NCT05889533 RESULTS: At enrolment, 69% (n = 625/904) chose the PrEP ring. Predictors for choosing the ring included ages 25+ (25-34 years AOR = 1.44, 95% CI [1.03, 2.02]; ages 35+ years AOR = 1.69, 95% CI [1.07, 2.68]), higher education (AOR = 1.71 for some/completed high school, 95% CI [1.20, 2.43]; AOR = 1.87 for vocational/tertiary education, 95% CI [1.21, 2.90]) and using either longer-acting (AOR = 2.23, 95% CI [1.28, 3.89]) or shorter-acting contraceptives (AOR = 1.63, 95% CI [1.14, 2.32]) versus no modern family planning method. Participants reported high levels of ease and confidence (98%) in using the ring. Ninety-four percent of PrEP counsellors (n = 8) and nurses (n = 8) felt prepared to offer PrEP choice and liked choice counselling but had concerns about clients' ability to return on time for refills of either method.
Many women in Eswatini were willing to try the PrEP ring. Providers were enthusiastic about counselling on PrEP choice and introducing women to the ring.
斯威士兰通过一项混合方法示范研究为全国推广艾滋病毒暴露前预防(PrEP)选择做准备,该研究在卫生部支持的12个地点引入了达匹韦林阴道环用于PrEP。斯威士兰PrEP环研究旨在描述用户对PrEP环的偏好和体验以及提供者的印象。目的是提供关于与PrEP选择相关的客户偏好和体验的真实世界数据,以及医疗保健提供者对提供PrEP选择可行性和可接受性的看法。
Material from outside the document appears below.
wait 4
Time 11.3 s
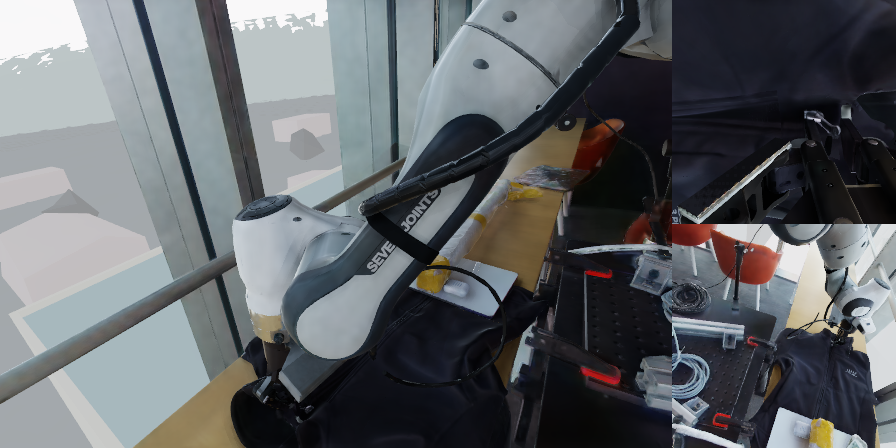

此处展示了一部分定量研究结果。
在2023年5月至2024年8月期间,斯威士兰的12个研究地点开始为18岁及以上、艾滋病毒阴性、未怀孕或未哺乳且对PrEP感兴趣的女性提供PrEP环和口服PrEP之间的选择。对当前口服PrEP方法满意的使用者未被招募。通过结构化的入组和随访问卷评估使用者对PrEP环的早期体验。使用逻辑回归评估入组时选择PrEP环的相关因素。在提供PrEP选择的前两个月,提供者(n = 16)完成了一份关于PrEP选择服务提供可行性和可接受性的结构化问卷。
NCT05889533 结果:入组时,69%(n = 625/904)选择了PrEP环。选择环的预测因素包括25岁及以上(25 - 34岁,调整后比值比[AOR] = 1.44,95%置信区间[CI][1.03, 2.02];35岁及以上,AOR = 1.69,95% CI[1.07, 2.68])、高等教育程度(高中部分/完成,AOR = 1.71,95% CI[1.20, 2.43];职业/高等教育,AOR = 1.87,95% CI[1.21, 2.90])以及使用长效(AOR = 2.23,95% CI[1.28, 3.89])或短效避孕药(AOR = 1.63,95% CI[1.14, 2.32])与未使用现代计划生育方法相比。参与者报告使用环时的轻松程度和信心水平较高(98%)。94%的PrEP咨询师(n = 8)和护士(n = 8)认为自己准备好提供PrEP选择并喜欢选择咨询,但担心客户能否按时回来补充任何一种方法。
斯威士兰的许多女性愿意尝试PrEP环。提供者热衷于就PrEP选择进行咨询并向女性介绍该环。